Converting to CFG from a CFL? [duplicate]

Question

I am trying to learn CFG. Now to make a CFG from a CFL it is really difficult for me.

Is there any simple rule or steps so that I can easily find a CFG for a CFL. I am trying to solve one problem for generating a CFG. The Problem statement is to find a CFG that generates the following CFL: $$\{a^ib^jc^k \mid i,j,k\geq 0\text{ and } i\neq j\text{ or } i\neq k\}$$

Now I am trying hard to find one but I am not successful. Is there any easy approach to construct a CFG for a CFL?

Answer 1

As @babou indicated, there's no algorithmic way to produce a CFG from a description of a CFL, meaning that the problem is more art than science. There are, though, some idioms that turn out to be useful in practice.

Idiom 1. First, ignore the condition $i,j,k\ge 0$ for the moment, since that condition usually turns out to be easy to express in a grammar.

Idiom 2. See if the language can be expressed as the union or concatenation of simpler languages (intersection and complement are of less help, since CFLs aren't closed under these operations). In your case, the or in your original statement is a clue. Express your language as the union of simpler languages: $$ \{a^ib^jc^k\mid i\ne j\}\cup\{a^ib^jc^k\mid, i\ne k\} $$

Idiom 3. If you have an inequality, as you do here, note that we can express the $i\ne j$ condition as another or, namely $i\ne j\Longleftrightarrow (i > j) \lor (i< j)$, so $$ \{a^ib^jc^k\mid i\ne j\}=\{a^ib^jc^k\mid i>j\}\cup\{a^ib^jc^k\mid i<j\} $$ Idiom 4. Separate the problem into concatenated pieces if possible. For this example, we note that the $a^ib^j$ part will have nothing to do with the $c^k$ part, so we might start out grammar with the production $S\rightarrow TU$, where $T$ will generate the $a^ib^j$ and $U$ will generate the $c^k$ part. The latter is easy, and now we fill in the omission in idiom 1, writing $U\rightarrow cU\mid \epsilon$ (since if the requirement had been, say, $k>0$ we could just use $U\rightarrow cU\mid c$).

Idiom 5. Now what to do with the $a^ib^j$ part, where $i>j$? Simple, write it as $a^na^jb^j$ for some $n>0$. To get an arbitrary number of a's in front, we can use $T\rightarrow aT$. Eventually we'll stop generating a's and will switch to the matching a's and b's, using yet another variable $V$, so we'll have $T\rightarrow aT\mid aV$.

Idiom 6. Finally, to generate a matching number of a's and b's we work from the inside out, placing one of each on the ends, so we'll have $V\rightarrow aVb\mid \epsilon$. This is very common when dealing with CFLs.

Finally, then, we have the grammar for one part of our language: $$\begin{align} S&\rightarrow TU\\ T&\rightarrow aT\mid aV\\ U&\rightarrow cU\mid\epsilon\\ V&\rightarrow aVb\mid\epsilon \end{align}$$ Of course, we still have a lot of work to do, but the rest is largely of the same form.

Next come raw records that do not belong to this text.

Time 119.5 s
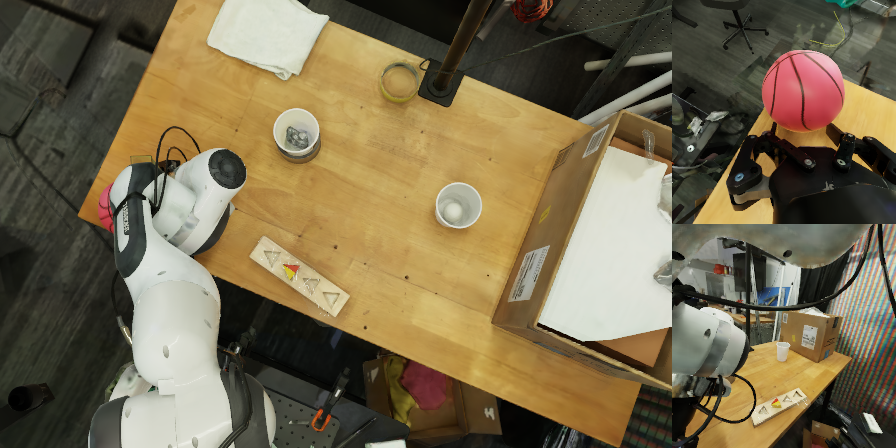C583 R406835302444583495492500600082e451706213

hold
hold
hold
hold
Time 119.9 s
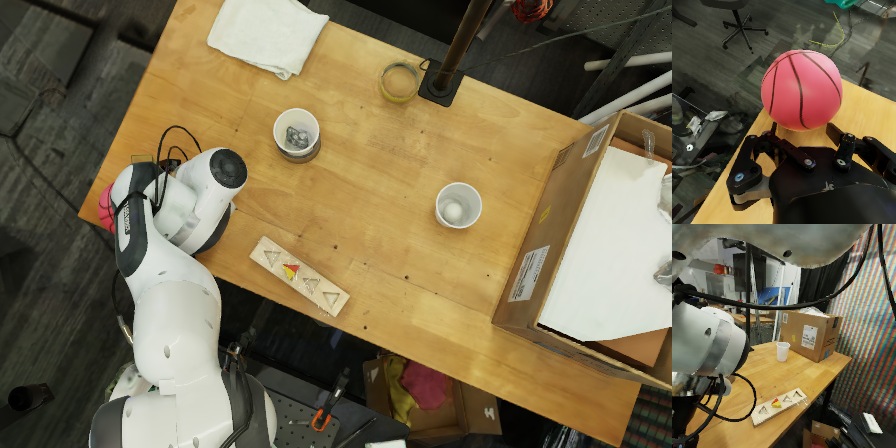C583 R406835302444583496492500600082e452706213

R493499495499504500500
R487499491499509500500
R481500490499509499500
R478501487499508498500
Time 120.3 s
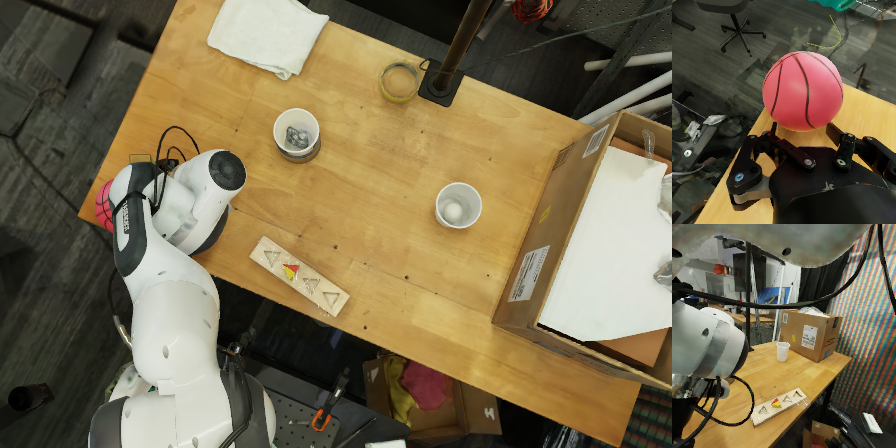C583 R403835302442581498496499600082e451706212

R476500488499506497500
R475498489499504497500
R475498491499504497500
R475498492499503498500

Yes, it is complicated; all I can offer is that it gets easier with practice. Eventually, you might get to the stage where you'll often say "I've seen a problem like this before; maybe I can do something similar".

Answer 2

Unfortunately there is no simple algorithmic rule for this type of problem. You have to understand properties of CF languages and how they can be expressed with grammars.

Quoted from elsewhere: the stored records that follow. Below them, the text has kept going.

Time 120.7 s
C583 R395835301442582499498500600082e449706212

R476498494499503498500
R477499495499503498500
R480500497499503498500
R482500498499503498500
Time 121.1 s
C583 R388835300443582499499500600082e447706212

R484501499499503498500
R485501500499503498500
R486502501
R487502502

Here is a further hint for your problem.

Can you write a grammar for the language

$L_1= \{a^ib^jc^k \mid i,j,k\geq 0\text{ and } i\neq j\}$

However, Rick Decker is right. I tend to see the building of grammars as a black art. But any art, however black, has its own know-how, techniques, heuristics, and incantations which may or may not work depending on various factors (else it would not be an art :).

This leads me to idiom 2bis, which could be added to the others:

Idiom 2bis When the conditions of the original statement, setting constraints between the variables, include an and connective (explicit, or implicit as in $a<b<c$), it may be a clue that you have an intersection of two languages. Then if it is clear that one of them is a regular language, you should concentrate on the other which probably carries the CF difficulties of the problem. The reason is that CF languages are closed under intersection with regular set: given a CF grammar for one and a regular grammar (or FSA) for the other, it is easy to get algorithmically a grammar for the intersection. However, if both arguments of the intersection are CF, there is a good possibility that the language you are considering is not CF since the intersection of two CF languages is not in general CF ... though it may be CF in some cases.

For example, in the language considered in the question, the condition $i,j,k\geq 0$ is anded with other conditions, but this is not really a problem, because it defines no constraint between $i$, $j$, and $k$. However, the two inequalities define such constraints. And it is actually the case that if the or were replaced by an and, the language would no longer be CF.